- Conference: Sun Belt Conference
- Record: 1–2 (0–0 Sun Belt)
- Head coach: Sonny Cumbie (5th season);
- Offensive coordinator: Nathan Young (1st season)
- Offensive scheme: Spread
- Defensive coordinator: Luke Olson (2nd season)
- Base defense: 3–3–5
- Home stadium: Joe Aillet Stadium

= 2026 Louisiana Tech Bulldogs football team =

American college football season

The 2026 Louisiana Tech Bulldogs football team represents Louisiana Tech University (LT) during the 2026 NCAA Division I FBS football season as a first-year member of the Sun Belt Conference.

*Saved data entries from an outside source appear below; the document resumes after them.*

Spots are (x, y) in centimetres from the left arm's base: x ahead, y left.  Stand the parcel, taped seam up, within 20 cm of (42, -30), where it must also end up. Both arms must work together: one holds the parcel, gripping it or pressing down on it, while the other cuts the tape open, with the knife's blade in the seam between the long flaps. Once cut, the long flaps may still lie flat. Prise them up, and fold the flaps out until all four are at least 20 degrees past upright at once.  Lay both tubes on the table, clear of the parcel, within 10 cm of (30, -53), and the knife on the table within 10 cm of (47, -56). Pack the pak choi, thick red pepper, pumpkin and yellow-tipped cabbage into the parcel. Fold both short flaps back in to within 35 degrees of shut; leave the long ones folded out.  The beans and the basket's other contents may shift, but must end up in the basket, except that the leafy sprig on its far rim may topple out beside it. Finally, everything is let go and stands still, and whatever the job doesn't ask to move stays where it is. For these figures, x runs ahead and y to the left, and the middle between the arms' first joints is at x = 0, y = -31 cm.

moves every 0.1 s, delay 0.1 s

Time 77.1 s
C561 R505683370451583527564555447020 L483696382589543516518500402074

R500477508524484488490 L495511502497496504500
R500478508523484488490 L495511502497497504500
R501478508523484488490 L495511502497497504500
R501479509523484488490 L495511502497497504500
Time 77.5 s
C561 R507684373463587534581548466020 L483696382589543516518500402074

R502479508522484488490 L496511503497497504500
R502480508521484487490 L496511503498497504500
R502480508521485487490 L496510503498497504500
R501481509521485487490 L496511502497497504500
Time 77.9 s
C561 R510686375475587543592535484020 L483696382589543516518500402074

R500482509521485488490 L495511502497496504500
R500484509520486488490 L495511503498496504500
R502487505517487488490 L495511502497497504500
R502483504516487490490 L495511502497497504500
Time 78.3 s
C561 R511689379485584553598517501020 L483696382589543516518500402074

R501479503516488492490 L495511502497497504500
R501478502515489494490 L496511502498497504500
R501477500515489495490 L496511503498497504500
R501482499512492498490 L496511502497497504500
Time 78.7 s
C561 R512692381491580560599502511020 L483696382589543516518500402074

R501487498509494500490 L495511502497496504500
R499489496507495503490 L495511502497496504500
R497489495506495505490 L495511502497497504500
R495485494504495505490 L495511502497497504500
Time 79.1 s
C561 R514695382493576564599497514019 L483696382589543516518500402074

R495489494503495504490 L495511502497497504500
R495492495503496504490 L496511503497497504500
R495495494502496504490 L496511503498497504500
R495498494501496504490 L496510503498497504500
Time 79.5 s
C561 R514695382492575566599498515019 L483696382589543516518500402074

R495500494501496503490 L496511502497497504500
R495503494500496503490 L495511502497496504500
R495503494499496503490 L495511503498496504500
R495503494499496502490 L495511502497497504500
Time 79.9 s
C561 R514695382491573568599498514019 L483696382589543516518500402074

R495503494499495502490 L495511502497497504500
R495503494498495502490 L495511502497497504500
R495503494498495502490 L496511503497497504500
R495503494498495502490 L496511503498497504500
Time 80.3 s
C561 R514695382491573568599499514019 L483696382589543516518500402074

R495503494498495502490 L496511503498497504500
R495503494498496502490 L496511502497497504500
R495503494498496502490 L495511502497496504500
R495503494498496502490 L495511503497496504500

The Bulldogs are led by fifth-year head coach Sonny Cumbie and play home games at Joe Aillet Stadium in Ruston, Louisiana.

==Move to the Sun Belt==
Prior to the 2025 season, the Sun Belt Conference extended an invitation to Louisiana Tech to join the conference as early as the 2026 season, pending exit negotiations between the university and Conference USA (CUSA). Louisiana Tech accepted the invitation to join the conference no later than 2027, later agreeing to join beginning with the 2026-27 academic year. After months of negotiations between the university and CUSA, no financial settlement had been reached between the two parties; this resulted in the Bulldogs initially being on both the CUSA and Sun Belt football schedules for the 2026 season.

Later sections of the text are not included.